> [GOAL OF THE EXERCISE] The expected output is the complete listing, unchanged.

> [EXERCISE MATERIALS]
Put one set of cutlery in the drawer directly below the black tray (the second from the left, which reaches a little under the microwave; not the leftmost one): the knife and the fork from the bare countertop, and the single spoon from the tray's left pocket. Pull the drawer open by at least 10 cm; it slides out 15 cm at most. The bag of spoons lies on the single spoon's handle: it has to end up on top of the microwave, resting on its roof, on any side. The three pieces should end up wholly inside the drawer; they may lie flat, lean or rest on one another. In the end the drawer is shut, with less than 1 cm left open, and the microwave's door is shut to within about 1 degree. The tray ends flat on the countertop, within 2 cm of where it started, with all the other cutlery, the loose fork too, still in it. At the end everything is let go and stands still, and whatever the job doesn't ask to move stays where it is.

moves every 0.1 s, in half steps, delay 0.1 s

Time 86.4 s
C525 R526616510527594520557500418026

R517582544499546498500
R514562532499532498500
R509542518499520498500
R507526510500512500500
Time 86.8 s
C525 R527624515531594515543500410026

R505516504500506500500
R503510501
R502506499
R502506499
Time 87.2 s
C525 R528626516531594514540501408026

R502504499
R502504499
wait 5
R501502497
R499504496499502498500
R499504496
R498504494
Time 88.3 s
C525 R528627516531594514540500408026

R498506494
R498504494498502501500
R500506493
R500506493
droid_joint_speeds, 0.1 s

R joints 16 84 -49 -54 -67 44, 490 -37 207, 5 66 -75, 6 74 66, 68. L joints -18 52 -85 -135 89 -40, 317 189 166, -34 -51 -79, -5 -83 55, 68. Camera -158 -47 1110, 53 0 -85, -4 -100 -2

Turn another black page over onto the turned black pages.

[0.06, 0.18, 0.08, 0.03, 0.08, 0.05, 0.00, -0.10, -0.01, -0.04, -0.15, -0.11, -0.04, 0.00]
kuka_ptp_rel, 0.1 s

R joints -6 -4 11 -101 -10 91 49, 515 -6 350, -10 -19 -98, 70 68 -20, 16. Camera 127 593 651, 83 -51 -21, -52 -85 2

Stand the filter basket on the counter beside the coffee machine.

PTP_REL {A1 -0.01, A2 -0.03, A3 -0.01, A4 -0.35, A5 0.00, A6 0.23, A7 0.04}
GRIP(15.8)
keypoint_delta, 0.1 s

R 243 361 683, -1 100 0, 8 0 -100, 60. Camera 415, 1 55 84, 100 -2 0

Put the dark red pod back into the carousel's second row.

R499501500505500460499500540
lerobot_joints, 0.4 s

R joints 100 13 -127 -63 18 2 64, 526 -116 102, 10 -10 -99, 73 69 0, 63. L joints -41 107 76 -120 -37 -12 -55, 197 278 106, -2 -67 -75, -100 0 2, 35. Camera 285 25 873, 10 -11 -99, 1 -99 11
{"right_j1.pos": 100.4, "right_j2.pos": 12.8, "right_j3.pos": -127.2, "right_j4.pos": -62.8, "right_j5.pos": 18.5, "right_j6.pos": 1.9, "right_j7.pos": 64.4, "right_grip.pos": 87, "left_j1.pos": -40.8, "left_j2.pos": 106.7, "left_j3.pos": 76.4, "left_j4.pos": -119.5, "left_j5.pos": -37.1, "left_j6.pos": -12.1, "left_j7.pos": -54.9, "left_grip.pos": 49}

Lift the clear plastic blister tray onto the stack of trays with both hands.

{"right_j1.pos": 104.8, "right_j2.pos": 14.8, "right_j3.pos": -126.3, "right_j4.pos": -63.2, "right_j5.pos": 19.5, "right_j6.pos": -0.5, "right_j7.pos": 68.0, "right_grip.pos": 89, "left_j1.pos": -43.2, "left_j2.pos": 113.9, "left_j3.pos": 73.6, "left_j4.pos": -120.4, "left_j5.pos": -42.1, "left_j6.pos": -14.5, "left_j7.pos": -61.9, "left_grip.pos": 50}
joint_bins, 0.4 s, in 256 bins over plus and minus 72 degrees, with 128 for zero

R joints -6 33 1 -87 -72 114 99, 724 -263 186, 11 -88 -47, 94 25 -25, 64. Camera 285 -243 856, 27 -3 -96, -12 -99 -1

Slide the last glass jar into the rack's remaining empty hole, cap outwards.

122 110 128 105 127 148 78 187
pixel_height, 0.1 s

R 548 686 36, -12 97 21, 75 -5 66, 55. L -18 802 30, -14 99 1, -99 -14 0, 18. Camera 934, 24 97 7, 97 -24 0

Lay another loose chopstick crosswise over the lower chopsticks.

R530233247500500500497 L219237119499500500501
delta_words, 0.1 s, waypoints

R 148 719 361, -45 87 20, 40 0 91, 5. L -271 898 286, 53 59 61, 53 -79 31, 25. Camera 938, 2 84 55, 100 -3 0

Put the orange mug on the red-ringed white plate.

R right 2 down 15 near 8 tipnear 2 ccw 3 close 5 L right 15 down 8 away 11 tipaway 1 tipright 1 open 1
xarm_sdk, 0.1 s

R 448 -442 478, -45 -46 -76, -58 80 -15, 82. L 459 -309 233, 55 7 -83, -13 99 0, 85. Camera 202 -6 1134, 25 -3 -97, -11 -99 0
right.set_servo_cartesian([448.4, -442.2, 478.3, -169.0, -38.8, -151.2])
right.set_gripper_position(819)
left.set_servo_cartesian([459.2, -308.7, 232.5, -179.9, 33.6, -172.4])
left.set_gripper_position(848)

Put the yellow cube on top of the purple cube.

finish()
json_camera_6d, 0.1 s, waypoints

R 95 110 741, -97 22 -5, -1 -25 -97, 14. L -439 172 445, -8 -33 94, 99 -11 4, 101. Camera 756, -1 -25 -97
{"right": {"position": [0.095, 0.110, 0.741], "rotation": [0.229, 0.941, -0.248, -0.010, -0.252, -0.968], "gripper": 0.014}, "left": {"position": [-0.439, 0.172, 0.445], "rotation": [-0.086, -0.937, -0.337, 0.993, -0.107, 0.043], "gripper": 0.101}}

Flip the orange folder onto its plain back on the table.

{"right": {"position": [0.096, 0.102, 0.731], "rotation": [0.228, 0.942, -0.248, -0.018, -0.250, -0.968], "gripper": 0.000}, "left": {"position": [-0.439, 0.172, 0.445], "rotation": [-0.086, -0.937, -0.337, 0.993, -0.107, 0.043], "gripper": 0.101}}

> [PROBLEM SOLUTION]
Put one set of cutlery in the drawer directly below the black tray (the second from the left, which reaches a little under the microwave; not the leftmost one): the knife and the fork from the bare countertop, and the single spoon from the tray's left pocket. Pull the drawer open by at least 10 cm; it slides out 15 cm at most. The bag of spoons lies on the single spoon's handle: it has to end up on top of the microwave, resting on its roof, on any side. The three pieces should end up wholly inside the drawer; they may lie flat, lean or rest on one another. In the end the drawer is shut, with less than 1 cm left open, and the microwave's door is shut to within about 1 degree. The tray ends flat on the countertop, within 2 cm of where it started, with all the other cutlery, the loose fork too, still in it. At the end everything is let go and stands still, and whatever the job doesn't ask to move stays where it is.

moves every 0.1 s, in half steps, delay 0.1 s

Time 86.4 s
C525 R526616510527594520557500418026

R517582544499546498500
R514562532499532498500
R509542518499520498500
R507526510500512500500
Time 86.8 s
C525 R527624515531594515543500410026

R505516504500506500500
R503510501
R502506499
R502506499
Time 87.2 s
C525 R528626516531594514540501408026

R502504499
R502504499
wait 5
R501502497
R499504496499502498500
R499504496
R498504494
Time 88.3 s
C525 R528627516531594514540500408026

R498506494
R498504494498502501500
R500506493
R500506493
droid_joint_speeds, 0.1 s

R joints 16 84 -49 -54 -67 44, 490 -37 207, 5 66 -75, 6 74 66, 68. L joints -18 52 -85 -135 89 -40, 317 189 166, -34 -51 -79, -5 -83 55, 68. Camera -158 -47 1110, 53 0 -85, -4 -100 -2

Turn another black page over onto the turned black pages.

[0.06, 0.18, 0.08, 0.03, 0.08, 0.05, 0.00, -0.10, -0.01, -0.04, -0.15, -0.11, -0.04, 0.00]
kuka_ptp_rel, 0.1 s

R joints -6 -4 11 -101 -10 91 49, 515 -6 350, -10 -19 -98, 70 68 -20, 16. Camera 127 593 651, 83 -51 -21, -52 -85 2

Stand the filter basket on the counter beside the coffee machine.

PTP_REL {A1 -0.01, A2 -0.03, A3 -0.01, A4 -0.35, A5 0.00, A6 0.23, A7 0.04}
GRIP(15.8)
keypoint_delta, 0.1 s

R 243 361 683, -1 100 0, 8 0 -100, 60. Camera 415, 1 55 84, 100 -2 0

Put the dark red pod back into the carousel's second row.

R499501500505500460499500540
lerobot_joints, 0.4 s

R joints 100 13 -127 -63 18 2 64, 526 -116 102, 10 -10 -99, 73 69 0, 63. L joints -41 107 76 -120 -37 -12 -55, 197 278 106, -2 -67 -75, -100 0 2, 35. Camera 285 25 873, 10 -11 -99, 1 -99 11
{"right_j1.pos": 100.4, "right_j2.pos": 12.8, "right_j3.pos": -127.2, "right_j4.pos": -62.8, "right_j5.pos": 18.5, "right_j6.pos": 1.9, "right_j7.pos": 64.4, "right_grip.pos": 87, "left_j1.pos": -40.8, "left_j2.pos": 106.7, "left_j3.pos": 76.4, "left_j4.pos": -119.5, "left_j5.pos": -37.1, "left_j6.pos": -12.1, "left_j7.pos": -54.9, "left_grip.pos": 49}

Lift the clear plastic blister tray onto the stack of trays with both hands.

{"right_j1.pos": 104.8, "right_j2.pos": 14.8, "right_j3.pos": -126.3, "right_j4.pos": -63.2, "right_j5.pos": 19.5, "right_j6.pos": -0.5, "right_j7.pos": 68.0, "right_grip.pos": 89, "left_j1.pos": -43.2, "left_j2.pos": 113.9, "left_j3.pos": 73.6, "left_j4.pos": -120.4, "left_j5.pos": -42.1, "left_j6.pos": -14.5, "left_j7.pos": -61.9, "left_grip.pos": 50}
joint_bins, 0.4 s, in 256 bins over plus and minus 72 degrees, with 128 for zero

R joints -6 33 1 -87 -72 114 99, 724 -263 186, 11 -88 -47, 94 25 -25, 64. Camera 285 -243 856, 27 -3 -96, -12 -99 -1

Slide the last glass jar into the rack's remaining empty hole, cap outwards.

122 110 128 105 127 148 78 187
pixel_height, 0.1 s

R 548 686 36, -12 97 21, 75 -5 66, 55. L -18 802 30, -14 99 1, -99 -14 0, 18. Camera 934, 24 97 7, 97 -24 0

Lay another loose chopstick crosswise over the lower chopsticks.

R530233247500500500497 L219237119499500500501
delta_words, 0.1 s, waypoints

R 148 719 361, -45 87 20, 40 0 91, 5. L -271 898 286, 53 59 61, 53 -79 31, 25. Camera 938, 2 84 55, 100 -3 0

Put the orange mug on the red-ringed white plate.

R right 2 down 15 near 8 tipnear 2 ccw 3 close 5 L right 15 down 8 away 11 tipaway 1 tipright 1 open 1
xarm_sdk, 0.1 s

R 448 -442 478, -45 -46 -76, -58 80 -15, 82. L 459 -309 233, 55 7 -83, -13 99 0, 85. Camera 202 -6 1134, 25 -3 -97, -11 -99 0
right.set_servo_cartesian([448.4, -442.2, 478.3, -169.0, -38.8, -151.2])
right.set_gripper_position(819)
left.set_servo_cartesian([459.2, -308.7, 232.5, -179.9, 33.6, -172.4])
left.set_gripper_position(848)

Put the yellow cube on top of the purple cube.

finish()
json_camera_6d, 0.1 s, waypoints

R 95 110 741, -97 22 -5, -1 -25 -97, 14. L -439 172 445, -8 -33 94, 99 -11 4, 101. Camera 756, -1 -25 -97
{"right": {"position": [0.095, 0.110, 0.741], "rotation": [0.229, 0.941, -0.248, -0.010, -0.252, -0.968], "gripper": 0.014}, "left": {"position": [-0.439, 0.172, 0.445], "rotation": [-0.086, -0.937, -0.337, 0.993, -0.107, 0.043], "gripper": 0.101}}

Flip the orange folder onto its plain back on the table.

{"right": {"position": [0.096, 0.102, 0.731], "rotation": [0.228, 0.942, -0.248, -0.018, -0.250, -0.968], "gripper": 0.000}, "left": {"position": [-0.439, 0.172, 0.445], "rotation": [-0.086, -0.937, -0.337, 0.993, -0.107, 0.043], "gripper": 0.101}}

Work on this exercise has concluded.